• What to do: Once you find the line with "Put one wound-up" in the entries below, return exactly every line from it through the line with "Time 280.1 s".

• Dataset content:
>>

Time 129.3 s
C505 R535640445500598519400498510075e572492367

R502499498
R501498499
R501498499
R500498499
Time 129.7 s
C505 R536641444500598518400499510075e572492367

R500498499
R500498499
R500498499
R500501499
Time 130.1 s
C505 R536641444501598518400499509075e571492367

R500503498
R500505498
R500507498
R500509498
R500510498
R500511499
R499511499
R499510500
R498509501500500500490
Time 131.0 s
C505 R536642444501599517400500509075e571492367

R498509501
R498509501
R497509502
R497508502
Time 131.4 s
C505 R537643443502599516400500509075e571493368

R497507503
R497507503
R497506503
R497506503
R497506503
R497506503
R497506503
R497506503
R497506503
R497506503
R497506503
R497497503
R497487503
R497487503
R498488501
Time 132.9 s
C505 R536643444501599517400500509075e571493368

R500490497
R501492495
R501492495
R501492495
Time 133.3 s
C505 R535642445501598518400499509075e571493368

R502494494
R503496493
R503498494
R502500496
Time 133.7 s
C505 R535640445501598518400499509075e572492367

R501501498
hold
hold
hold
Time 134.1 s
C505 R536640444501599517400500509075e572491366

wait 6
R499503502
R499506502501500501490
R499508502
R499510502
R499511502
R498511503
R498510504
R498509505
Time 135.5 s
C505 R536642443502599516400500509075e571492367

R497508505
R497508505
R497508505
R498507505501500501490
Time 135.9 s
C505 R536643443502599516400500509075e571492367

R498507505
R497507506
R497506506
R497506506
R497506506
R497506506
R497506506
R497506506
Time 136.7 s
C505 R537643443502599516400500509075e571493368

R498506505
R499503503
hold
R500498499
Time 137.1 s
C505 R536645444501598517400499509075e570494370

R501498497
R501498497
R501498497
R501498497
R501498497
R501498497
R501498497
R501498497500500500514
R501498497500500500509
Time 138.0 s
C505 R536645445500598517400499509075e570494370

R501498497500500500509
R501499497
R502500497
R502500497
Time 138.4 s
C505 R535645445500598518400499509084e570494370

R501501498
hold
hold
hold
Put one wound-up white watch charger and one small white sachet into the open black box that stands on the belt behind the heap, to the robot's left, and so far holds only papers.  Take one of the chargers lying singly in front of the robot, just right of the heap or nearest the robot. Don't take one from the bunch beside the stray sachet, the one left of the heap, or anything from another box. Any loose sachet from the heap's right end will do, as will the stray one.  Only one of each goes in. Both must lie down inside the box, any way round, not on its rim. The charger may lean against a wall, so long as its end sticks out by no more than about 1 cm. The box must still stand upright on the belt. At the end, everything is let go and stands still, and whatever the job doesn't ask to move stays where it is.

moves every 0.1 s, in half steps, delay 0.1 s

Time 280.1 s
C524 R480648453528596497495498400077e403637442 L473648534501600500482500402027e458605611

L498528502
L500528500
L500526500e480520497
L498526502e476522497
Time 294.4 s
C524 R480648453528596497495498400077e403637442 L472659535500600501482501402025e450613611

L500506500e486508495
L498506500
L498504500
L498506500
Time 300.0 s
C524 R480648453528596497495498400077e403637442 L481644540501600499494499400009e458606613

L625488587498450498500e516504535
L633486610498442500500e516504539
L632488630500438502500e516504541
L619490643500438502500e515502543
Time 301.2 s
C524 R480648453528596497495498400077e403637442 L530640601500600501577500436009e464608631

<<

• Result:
Put one wound-up white watch charger and one small white sachet into the open black box that stands on the belt behind the heap, to the robot's left, and so far holds only papers.  Take one of the chargers lying singly in front of the robot, just right of the heap or nearest the robot. Don't take one from the bunch beside the stray sachet, the one left of the heap, or anything from another box. Any loose sachet from the heap's right end will do, as will the stray one.  Only one of each goes in. Both must lie down inside the box, any way round, not on its rim. The charger may lean against a wall, so long as its end sticks out by no more than about 1 cm. The box must still stand upright on the belt. At the end, everything is let go and stands still, and whatever the job doesn't ask to move stays where it is.

moves every 0.1 s, in half steps, delay 0.1 s

Time 280.1 s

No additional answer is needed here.